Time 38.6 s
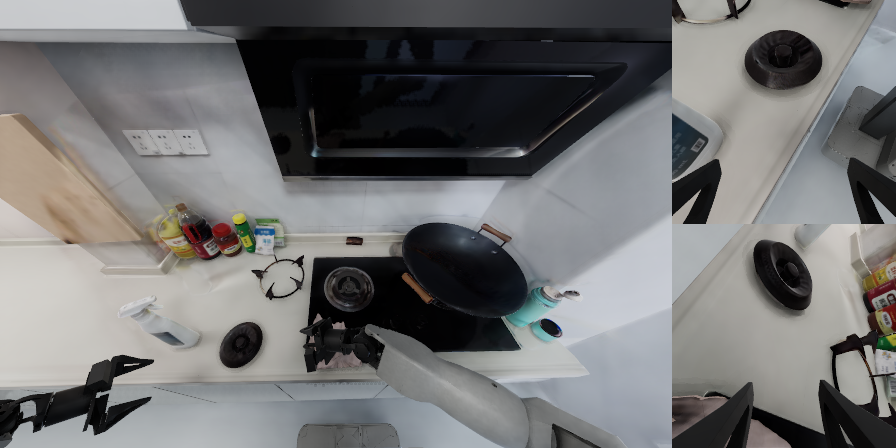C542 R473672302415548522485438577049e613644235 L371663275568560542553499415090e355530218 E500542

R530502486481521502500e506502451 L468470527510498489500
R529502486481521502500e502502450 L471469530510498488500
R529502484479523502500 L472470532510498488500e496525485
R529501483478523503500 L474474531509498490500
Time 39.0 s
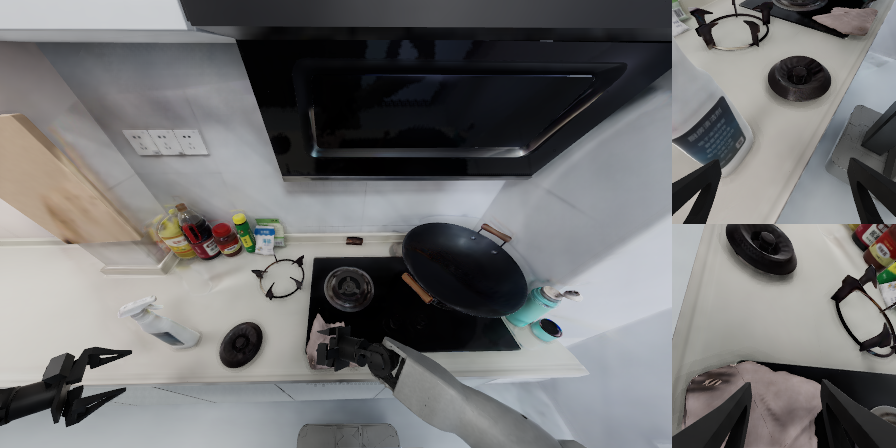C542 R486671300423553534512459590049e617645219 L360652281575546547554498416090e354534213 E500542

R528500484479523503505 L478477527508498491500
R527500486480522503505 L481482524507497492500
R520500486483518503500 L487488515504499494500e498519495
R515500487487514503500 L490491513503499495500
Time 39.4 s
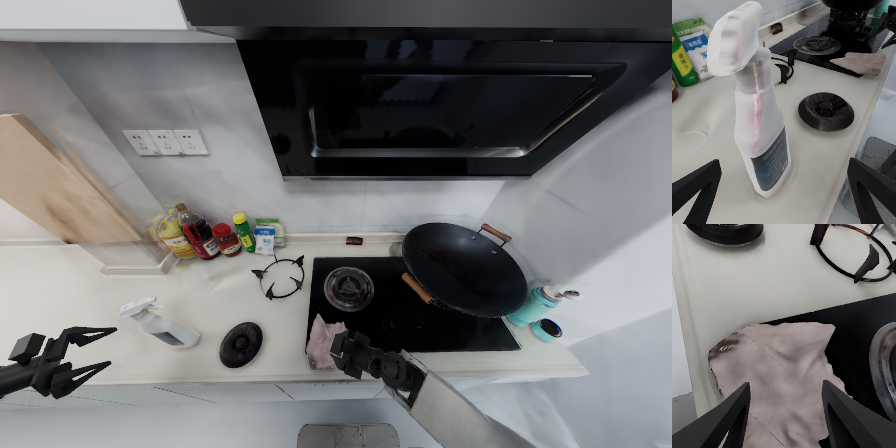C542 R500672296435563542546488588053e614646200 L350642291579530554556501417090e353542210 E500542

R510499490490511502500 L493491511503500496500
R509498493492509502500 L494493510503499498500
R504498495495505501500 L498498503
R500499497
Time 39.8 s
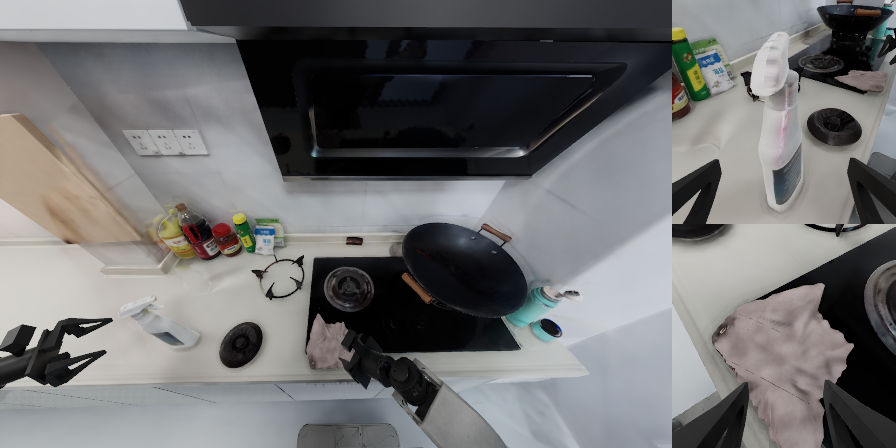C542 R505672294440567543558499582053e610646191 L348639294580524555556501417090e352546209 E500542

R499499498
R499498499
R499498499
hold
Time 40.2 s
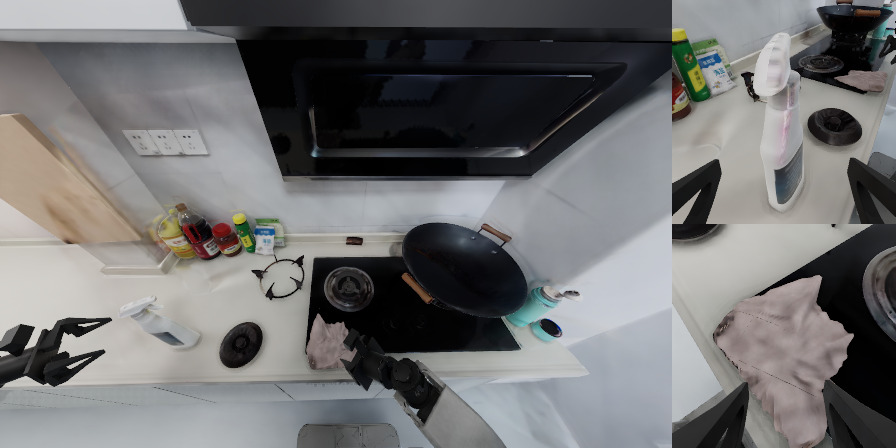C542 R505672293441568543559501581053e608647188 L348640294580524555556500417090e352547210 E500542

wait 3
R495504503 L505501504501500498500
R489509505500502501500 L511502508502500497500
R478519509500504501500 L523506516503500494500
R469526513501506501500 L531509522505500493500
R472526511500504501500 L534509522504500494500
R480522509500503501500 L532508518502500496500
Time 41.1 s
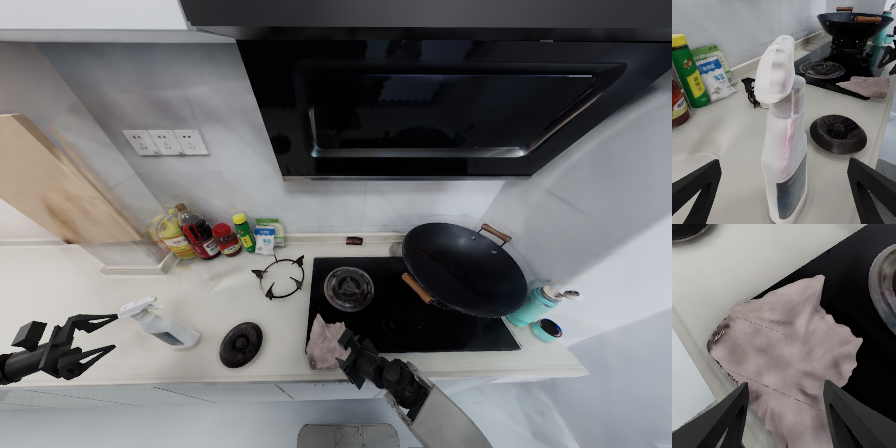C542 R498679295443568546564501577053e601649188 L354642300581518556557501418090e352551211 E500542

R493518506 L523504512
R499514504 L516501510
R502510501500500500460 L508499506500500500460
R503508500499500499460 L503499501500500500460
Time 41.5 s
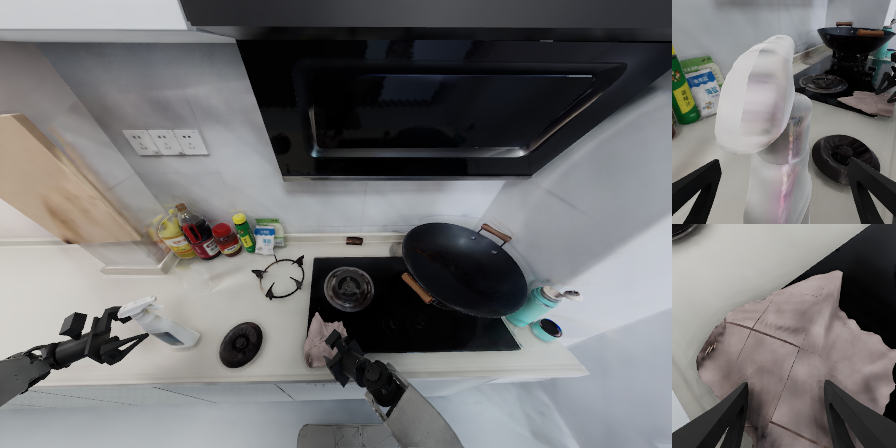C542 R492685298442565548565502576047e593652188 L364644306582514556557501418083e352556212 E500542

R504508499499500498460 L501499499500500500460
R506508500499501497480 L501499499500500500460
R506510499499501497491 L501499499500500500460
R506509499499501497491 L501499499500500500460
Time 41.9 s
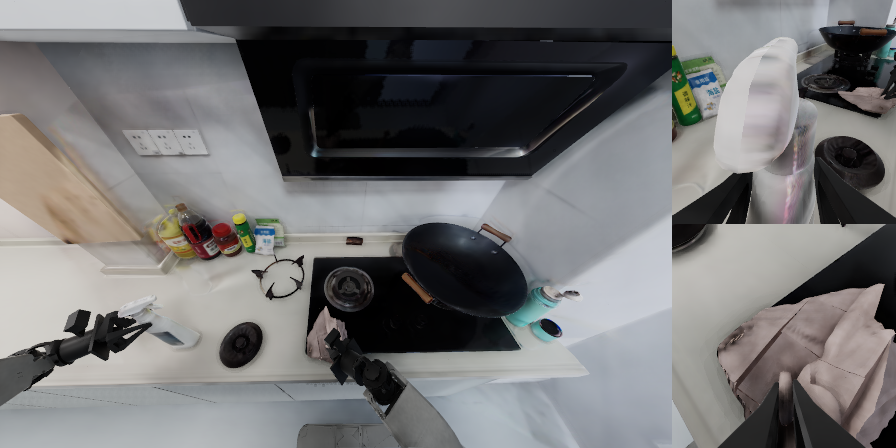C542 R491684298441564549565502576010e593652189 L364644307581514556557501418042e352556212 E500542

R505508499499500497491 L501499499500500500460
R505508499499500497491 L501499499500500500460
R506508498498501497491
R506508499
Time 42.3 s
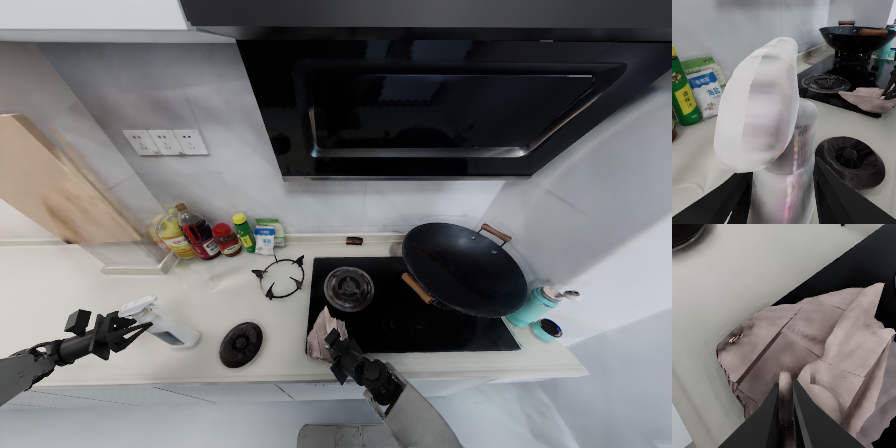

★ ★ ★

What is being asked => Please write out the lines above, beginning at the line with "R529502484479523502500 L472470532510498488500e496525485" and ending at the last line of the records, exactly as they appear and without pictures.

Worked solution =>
R529502484479523502500 L472470532510498488500e496525485
R529501483478523503500 L474474531509498490500
Time 39.0 s
C542 R486671300423553534512459590049e617645219 L360652281575546547554498416090e354534213 E500542

R528500484479523503505 L478477527508498491500
R527500486480522503505 L481482524507497492500
R520500486483518503500 L487488515504499494500e498519495
R515500487487514503500 L490491513503499495500
Time 39.4 s
C542 R500672296435563542546488588053e614646200 L350642291579530554556501417090e353542210 E500542

R510499490490511502500 L493491511503500496500
R509498493492509502500 L494493510503499498500
R504498495495505501500 L498498503
R500499497
Time 39.8 s
C542 R505672294440567543558499582053e610646191 L348639294580524555556501417090e352546209 E500542

R499499498
R499498499
R499498499
hold
Time 40.2 s
C542 R505672293441568543559501581053e608647188 L348640294580524555556500417090e352547210 E500542

wait 3
R495504503 L505501504501500498500
R489509505500502501500 L511502508502500497500
R478519509500504501500 L523506516503500494500
R469526513501506501500 L531509522505500493500
R472526511500504501500 L534509522504500494500
R480522509500503501500 L532508518502500496500
Time 41.1 s
C542 R498679295443568546564501577053e601649188 L354642300581518556557501418090e352551211 E500542

R493518506 L523504512
R499514504 L516501510
R502510501500500500460 L508499506500500500460
R503508500499500499460 L503499501500500500460
Time 41.5 s
C542 R492685298442565548565502576047e593652188 L364644306582514556557501418083e352556212 E500542

R504508499499500498460 L501499499500500500460
R506508500499501497480 L501499499500500500460
R506510499499501497491 L501499499500500500460
R506509499499501497491 L501499499500500500460
Time 41.9 s
C542 R491684298441564549565502576010e593652189 L364644307581514556557501418042e352556212 E500542

R505508499499500497491 L501499499500500500460
R505508499499500497491 L501499499500500500460
R506508498498501497491
R506508499
Time 42.3 s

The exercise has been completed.